Florence Tan Siyi Liu
[シンガポール 23日 ロイター] - サウジアラビア産原油計400万バレルを積載した中国の超大型原油タンカー(VLCC)2隻が、23日に紅海を出るためバベルマンデブ海峡に向けて航行していることが海運データで明らかになった。同海域では同日、サウジ船舶が攻撃を受けたばかりだった。
同海峡通過の試みは、イエメンの親イラン武装組織フーシ派が20日に発表したサウジに対する海上封鎖をどこまで厳格に実施するのかを見極める試金石となる。フーシ派は23日、サウジのタンカー2隻をドローン(無人機)とミサイルで攻撃したと発表した。
フーシ派による紅海封鎖は、米国とイランの戦闘再開によりホルムズ海峡が事実上閉鎖される中、世界のエネルギー供給を一段と混乱させる恐れがある。
LSEGの海運データによると、シンガポール船籍のVLCC「シン・ロン・ヤン」は21日に紅海の中央付近でUターンして停止していたが、22日夜に南下を再開した。
同船はイエメン沿岸を通過し、中国南部の欽州港に向かっている。中国船籍のVLCC「コスニュー・レイク」がその後に続いており、中国南部・広東省の恵州港で荷下ろしを行う予定を示している。

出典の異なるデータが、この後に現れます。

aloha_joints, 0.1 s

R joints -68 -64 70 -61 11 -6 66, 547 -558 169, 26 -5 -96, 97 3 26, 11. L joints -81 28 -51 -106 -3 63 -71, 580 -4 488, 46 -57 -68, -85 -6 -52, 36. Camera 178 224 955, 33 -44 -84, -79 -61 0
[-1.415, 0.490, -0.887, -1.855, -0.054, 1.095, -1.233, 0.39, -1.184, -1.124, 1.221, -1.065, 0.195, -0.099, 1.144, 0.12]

両船舶とも自動船舶識別装置(AIS)で中国人乗組員が乗船していることを示している。両船はアジア最大の製油会社である中国石油化工(シノペック)のトレーディング部門ユニペックがチャーターし、今週サウジのヤンブー港で原油を積み込んだ。
両タンカーを管理する中国遠洋海運(コスコ・シッピング)とシノペックはコメント要請にすぐには回答しなかった。